App behind haproxy AND Caddy?

chmedly · September 28, 2023, 4:45am

1. The problem I’m having:

I’m trying to use paperless-ngx behind two layers of “proxy”. I’m finding that it works from a regular web browser but two different mobile apps are failing to connect. I’m looking for suggestions and insight about what might missing or incorrect with this somewhat odd setup

The architecture might be described like this
dns → VPS → haproxy sni filtering → rathole → localserver → caddy (for ssl certificates) → paperless-ngx

The purpose of this setup is to use a single VPS to route multiple domains to various servers. Instead of terminating the https for these sites in the VPS (running caddy on the VPS) I would rather that happen at my local servers leaving the VPS is a state that is not quite “zero trust” but much closer than having the encryption terminate there. Rathole is a method for tunneling from the VPS to my local servers that might be behind CGNat etc.

2. Error messages and/or full log output:

One app (paperless mobile) simply says "Could not establish a connection to the server."

The other app (paperless) shows "HandshakeException: Connection terminated"

3. Caddy version:

2.7.4

4. How I installed and ran Caddy:

Docker Compose
Linux ubuntu 22.04

  caddy:
    image: caddy:latest
    container_name: caddy_paperless
    restart: unless-stopped
    #ports:
      #- "80:80"
      #- "443:443"
      #- "443:443/udp"
    networks:
      - default
      - inter_services
    volumes:
      - ./Caddyfile:/etc/caddy/Caddyfile
      - ./site:/srv
      - caddy_data_paperless:/data
      - caddy_config_paperless:/config

  rathole:
    image: rapiz1/rathole
    command: --client /app/config.toml
    container_name: rathole
    restart: unless-stopped
    volumes:
      - ./rathole-config.toml:/app/config.toml:ro
    networks:
      - inter_services

d. My complete Caddy config:

paper.server.com:443 {
    reverse_proxy paperless_webserver:8000
}

haproxy config file

#---------------------------------------------------------------------
# Global settings
#---------------------------------------------------------------------
global
 daemon
 #user                haproxy
 #group               haproxy
 log                 /dev/log local6 debug
 maxconn             5000
 #chroot              /var/lib/haproxy
 #pidfile             /var/run/haproxy.pid

#---------------------------------------------------------------------
# common defaults 
#---------------------------------------------------------------------
defaults
 mode                 tcp
 log                  global
 option               dontlognull
 timeout connect      5s
 timeout client       10s
 timeout server       10s

#---------------------------------------------------------------------
# dedicated stats page
#---------------------------------------------------------------------
#listen stats
 #mode http
 #bind :22222
 #stats enable
 #stats uri            /haproxy?stats
 #stats realm          Haproxy\ Statistics
 #stats refresh        30s

listen stats
 bind :9000
 mode http
 stats enable
 stats hide-version
 stats realm Haproxy\ Statistics
 stats uri /haproxy_stats


#---------------------------------------------------------------------
# main frontend which proxys to the backends
#---------------------------------------------------------------------

frontend main_https_listen
 bind *:443
 mode tcp
 acl paper_filter req_ssl_sni -i paper.server.com
 use_backend paper_backend if paper_filter


backend paper_backend
 server paper rathole:443

francislavoie · September 28, 2023, 5:27pm

Hard to say without seeing logs.

chmedly · September 28, 2023, 6:43pm

So, can I conclude that you don’t see anything wrong in what I’ve presented so far?
I removed haproxy from the equation and the mobile apps are working. I’ll reconfigure with haproxy in place and try to get some logs.

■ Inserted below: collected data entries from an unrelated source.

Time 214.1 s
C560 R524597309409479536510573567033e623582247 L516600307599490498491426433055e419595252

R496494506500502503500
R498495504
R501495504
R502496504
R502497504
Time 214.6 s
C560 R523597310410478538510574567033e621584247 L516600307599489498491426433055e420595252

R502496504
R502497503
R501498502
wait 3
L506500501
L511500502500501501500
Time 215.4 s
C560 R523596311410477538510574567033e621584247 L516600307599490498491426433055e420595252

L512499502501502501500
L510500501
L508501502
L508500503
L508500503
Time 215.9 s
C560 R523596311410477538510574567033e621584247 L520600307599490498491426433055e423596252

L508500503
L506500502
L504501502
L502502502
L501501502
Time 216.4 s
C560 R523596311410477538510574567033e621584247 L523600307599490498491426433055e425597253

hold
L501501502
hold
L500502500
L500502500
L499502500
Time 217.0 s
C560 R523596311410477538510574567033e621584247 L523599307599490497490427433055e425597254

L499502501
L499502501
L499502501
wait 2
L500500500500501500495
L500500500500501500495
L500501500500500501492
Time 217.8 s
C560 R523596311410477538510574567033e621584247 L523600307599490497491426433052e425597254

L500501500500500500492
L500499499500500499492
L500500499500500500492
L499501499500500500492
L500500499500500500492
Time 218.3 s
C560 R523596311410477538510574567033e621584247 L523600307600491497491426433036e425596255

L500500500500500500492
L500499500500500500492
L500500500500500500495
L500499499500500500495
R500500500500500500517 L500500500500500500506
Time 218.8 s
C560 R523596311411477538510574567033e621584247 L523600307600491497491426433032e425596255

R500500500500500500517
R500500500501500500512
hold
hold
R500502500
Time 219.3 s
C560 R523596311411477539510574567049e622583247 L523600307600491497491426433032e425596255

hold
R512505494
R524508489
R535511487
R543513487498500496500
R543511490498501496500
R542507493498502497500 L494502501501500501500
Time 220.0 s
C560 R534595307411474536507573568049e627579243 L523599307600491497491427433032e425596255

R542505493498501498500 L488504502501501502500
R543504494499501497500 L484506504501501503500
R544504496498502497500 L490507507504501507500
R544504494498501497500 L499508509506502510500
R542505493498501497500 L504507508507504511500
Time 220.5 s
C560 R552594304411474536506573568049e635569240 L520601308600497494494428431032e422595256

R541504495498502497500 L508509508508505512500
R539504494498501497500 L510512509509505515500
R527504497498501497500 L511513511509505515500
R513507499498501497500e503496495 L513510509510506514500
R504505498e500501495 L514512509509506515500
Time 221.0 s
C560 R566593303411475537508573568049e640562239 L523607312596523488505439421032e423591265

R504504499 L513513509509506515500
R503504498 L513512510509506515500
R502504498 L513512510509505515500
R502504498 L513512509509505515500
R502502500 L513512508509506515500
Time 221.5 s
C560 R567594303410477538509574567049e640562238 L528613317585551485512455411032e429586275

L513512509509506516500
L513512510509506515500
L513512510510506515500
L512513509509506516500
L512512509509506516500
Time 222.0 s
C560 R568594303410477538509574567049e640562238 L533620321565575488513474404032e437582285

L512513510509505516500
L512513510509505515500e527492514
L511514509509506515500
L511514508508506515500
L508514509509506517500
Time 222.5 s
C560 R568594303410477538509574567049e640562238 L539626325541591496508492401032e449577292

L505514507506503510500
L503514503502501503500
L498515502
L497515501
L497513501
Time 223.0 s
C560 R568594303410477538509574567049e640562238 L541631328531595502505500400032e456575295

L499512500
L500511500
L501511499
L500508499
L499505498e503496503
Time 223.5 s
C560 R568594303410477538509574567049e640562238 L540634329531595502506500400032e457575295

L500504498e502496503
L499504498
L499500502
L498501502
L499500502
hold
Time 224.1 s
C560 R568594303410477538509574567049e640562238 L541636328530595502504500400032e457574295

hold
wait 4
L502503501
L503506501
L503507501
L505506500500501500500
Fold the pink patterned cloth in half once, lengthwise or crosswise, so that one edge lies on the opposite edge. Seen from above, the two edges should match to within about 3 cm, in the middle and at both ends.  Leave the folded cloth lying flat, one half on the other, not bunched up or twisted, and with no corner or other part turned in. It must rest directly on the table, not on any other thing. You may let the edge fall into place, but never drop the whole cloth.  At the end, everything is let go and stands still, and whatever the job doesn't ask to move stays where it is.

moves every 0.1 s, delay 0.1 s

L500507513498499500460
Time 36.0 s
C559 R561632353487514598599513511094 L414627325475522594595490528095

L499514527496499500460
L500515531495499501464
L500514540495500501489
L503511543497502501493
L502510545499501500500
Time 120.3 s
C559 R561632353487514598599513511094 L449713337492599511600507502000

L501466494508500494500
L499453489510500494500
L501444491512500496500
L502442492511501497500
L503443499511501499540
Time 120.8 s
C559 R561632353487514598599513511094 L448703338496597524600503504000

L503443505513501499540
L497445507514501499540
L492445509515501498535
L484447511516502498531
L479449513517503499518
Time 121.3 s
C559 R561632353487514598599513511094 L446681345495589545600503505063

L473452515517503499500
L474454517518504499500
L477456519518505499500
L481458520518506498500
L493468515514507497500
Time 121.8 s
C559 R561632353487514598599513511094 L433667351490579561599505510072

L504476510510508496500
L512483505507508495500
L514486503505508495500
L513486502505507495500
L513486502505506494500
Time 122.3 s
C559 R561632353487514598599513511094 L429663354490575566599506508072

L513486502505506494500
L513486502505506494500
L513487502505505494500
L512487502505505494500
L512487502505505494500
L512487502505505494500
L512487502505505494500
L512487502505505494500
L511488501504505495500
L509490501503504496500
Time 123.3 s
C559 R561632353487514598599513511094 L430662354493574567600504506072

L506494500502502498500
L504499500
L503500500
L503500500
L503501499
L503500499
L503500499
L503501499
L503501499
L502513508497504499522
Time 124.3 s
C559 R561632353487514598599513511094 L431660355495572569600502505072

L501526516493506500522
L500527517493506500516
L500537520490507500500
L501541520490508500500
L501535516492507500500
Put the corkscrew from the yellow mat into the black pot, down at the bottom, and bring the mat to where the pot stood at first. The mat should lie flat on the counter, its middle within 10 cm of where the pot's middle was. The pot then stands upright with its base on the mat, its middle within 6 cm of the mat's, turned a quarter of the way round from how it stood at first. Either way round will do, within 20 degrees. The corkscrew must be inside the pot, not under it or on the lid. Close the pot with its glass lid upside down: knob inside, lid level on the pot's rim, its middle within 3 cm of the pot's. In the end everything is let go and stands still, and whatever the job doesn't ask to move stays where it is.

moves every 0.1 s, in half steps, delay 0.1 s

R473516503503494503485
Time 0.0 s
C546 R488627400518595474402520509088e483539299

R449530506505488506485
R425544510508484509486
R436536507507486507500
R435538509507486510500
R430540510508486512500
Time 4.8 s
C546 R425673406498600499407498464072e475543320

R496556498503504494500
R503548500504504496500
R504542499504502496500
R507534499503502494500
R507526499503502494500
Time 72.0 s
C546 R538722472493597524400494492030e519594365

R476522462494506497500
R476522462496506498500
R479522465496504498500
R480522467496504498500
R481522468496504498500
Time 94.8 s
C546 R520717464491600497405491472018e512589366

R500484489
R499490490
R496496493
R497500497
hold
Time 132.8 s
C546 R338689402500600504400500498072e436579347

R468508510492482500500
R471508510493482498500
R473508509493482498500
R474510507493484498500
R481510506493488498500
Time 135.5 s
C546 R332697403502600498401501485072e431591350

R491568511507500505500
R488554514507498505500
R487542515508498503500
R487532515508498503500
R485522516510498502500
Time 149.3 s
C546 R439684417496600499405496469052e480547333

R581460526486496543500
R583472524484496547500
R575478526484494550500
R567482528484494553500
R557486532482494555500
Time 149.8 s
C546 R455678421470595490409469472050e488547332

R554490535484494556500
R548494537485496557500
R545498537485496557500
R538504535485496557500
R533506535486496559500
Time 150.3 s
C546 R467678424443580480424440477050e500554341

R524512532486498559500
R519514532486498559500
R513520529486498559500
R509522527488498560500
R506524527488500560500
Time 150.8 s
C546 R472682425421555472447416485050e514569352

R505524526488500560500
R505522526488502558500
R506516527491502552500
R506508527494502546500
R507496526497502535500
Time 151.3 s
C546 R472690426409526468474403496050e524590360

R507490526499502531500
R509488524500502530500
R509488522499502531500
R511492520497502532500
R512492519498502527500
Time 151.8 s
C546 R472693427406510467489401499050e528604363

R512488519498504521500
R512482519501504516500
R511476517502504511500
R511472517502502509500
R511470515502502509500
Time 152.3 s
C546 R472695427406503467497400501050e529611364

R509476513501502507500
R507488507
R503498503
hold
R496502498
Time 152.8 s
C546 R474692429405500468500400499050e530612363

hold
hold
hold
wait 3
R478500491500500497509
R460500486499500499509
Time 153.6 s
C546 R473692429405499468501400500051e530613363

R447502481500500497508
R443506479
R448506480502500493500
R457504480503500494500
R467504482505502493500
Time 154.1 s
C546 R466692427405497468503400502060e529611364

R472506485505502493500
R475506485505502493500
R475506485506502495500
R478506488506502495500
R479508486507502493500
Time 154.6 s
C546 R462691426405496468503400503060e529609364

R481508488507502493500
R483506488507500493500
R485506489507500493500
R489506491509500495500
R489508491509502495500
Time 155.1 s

francislavoie · September 28, 2023, 6:56pm

Without seeing Caddy logs, I can’t make an assessment on what’s not working, because I have no relevant information to look at to tell me what the problem might be.

chmedly · September 28, 2023, 7:01pm

Ok, how about a different line of question?
How would you do what I’m trying to do? Would you have a different recommendation?

Thanks,

francislavoie · September 28, 2023, 7:34pm

I don’t have that need, so it’s not something I’ve considered, and therefore not something I’m comfortable trying to answer.

Please post your Caddy logs. That’s the information we need to be able to help you. We need evidence of the behaviour you’re describing. Without evidence, all we can do is make guesses, and that’s not a good use of my time or yours.

chmedly · September 28, 2023, 9:50pm

I think I found the issue. I needed these lines in the haproxy config.

# Wait for a client hello for at most 5 seconds
tcp-request inspect-delay 5s
tcp-request content accept if { req.ssl_hello_type 1 }

Thank you for your help. Sorry for requesting it without a log.

system · October 28, 2023, 9:50pm

This topic was automatically closed 30 days after the last reply. New replies are no longer allowed.